Tras mucho reflexionar, con los dedos temblorosos y el corazón en un puño les escribo estas líneas para trasladarles mi balance y/o sensaciones acerca de los acontecimientos de este histórico año. Me siento en la obligación moral, conmigo mismo, de llevar a cabo esta reflexión, pues sería de necios negar que si algo nos podemos llevar, cada uno de nosotros, de este año es una lección de vida sin precedentes y la urgente necesidad, como sociedad, de realizar un examen de conciencia colectivo.

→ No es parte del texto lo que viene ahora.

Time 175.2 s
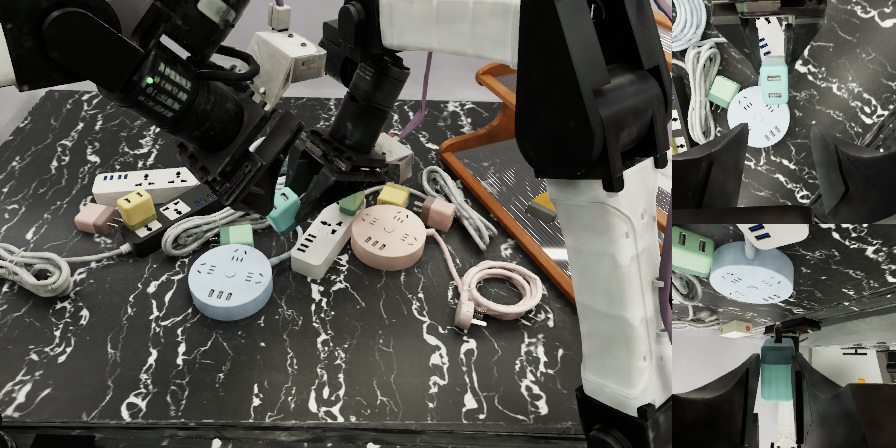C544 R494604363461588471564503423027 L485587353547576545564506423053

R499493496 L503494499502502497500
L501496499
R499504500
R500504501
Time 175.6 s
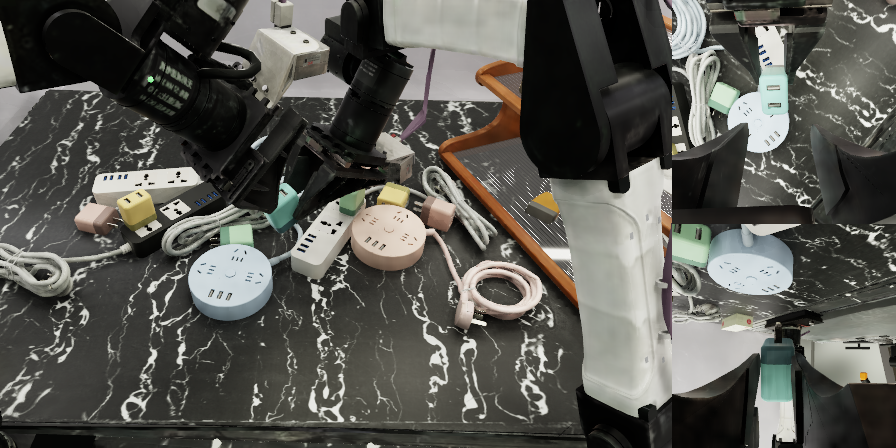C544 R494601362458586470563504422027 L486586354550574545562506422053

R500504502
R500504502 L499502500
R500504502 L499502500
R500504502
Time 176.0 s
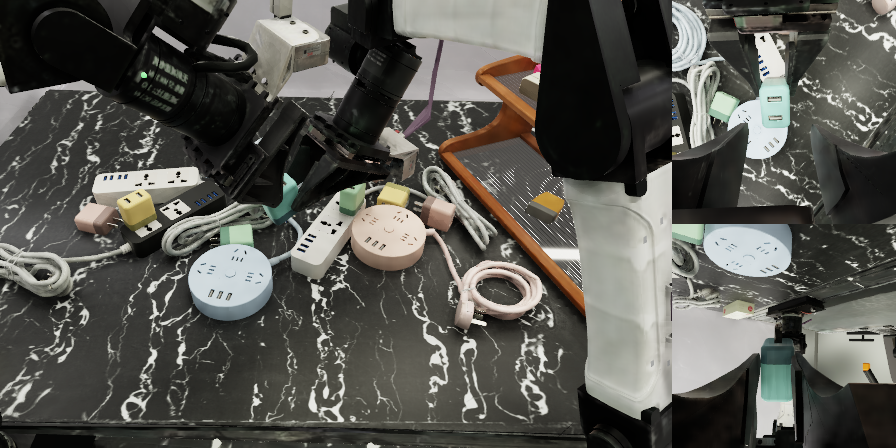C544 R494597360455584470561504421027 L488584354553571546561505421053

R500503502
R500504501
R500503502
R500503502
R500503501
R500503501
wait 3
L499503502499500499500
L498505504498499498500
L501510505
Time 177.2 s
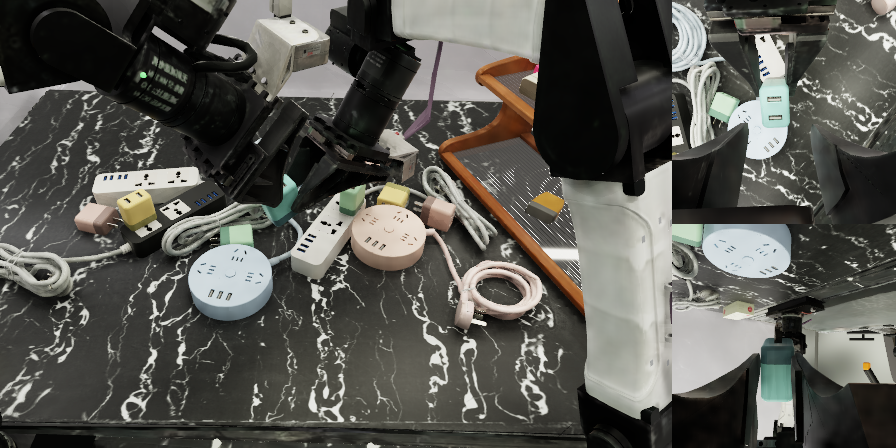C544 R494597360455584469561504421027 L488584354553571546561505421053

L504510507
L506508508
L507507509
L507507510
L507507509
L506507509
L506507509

En el contexto de esta introspección se hace necesario, más que nunca, el uso de la política. No obstante, no como un instrumento manipulado por gobiernos y medios de comunicación para incitar a la polarización social obedeciendo a intereses particulares, sino en el sentido originario de la palabra. Para que el lector me entienda, la palabra “política” proviene de la expresión griega “politiké techné”, es decir, el arte de vivir en sociedad y es precisamente aquí donde me quiero detener: en la sociedad y el modelo que media nuestra socialización en el cual la política ha de ser la solución y no el problema.
Lo cierto es que si hay algo que la excepcionalidad que ha supuesto esta pandemia ha dejado entrever son los valores que conforman nuestra sociedad occidental en la actualidad que, desde mi punto de vista, han conducido a una crisis civilizatoria y moral ampliamente contrastada.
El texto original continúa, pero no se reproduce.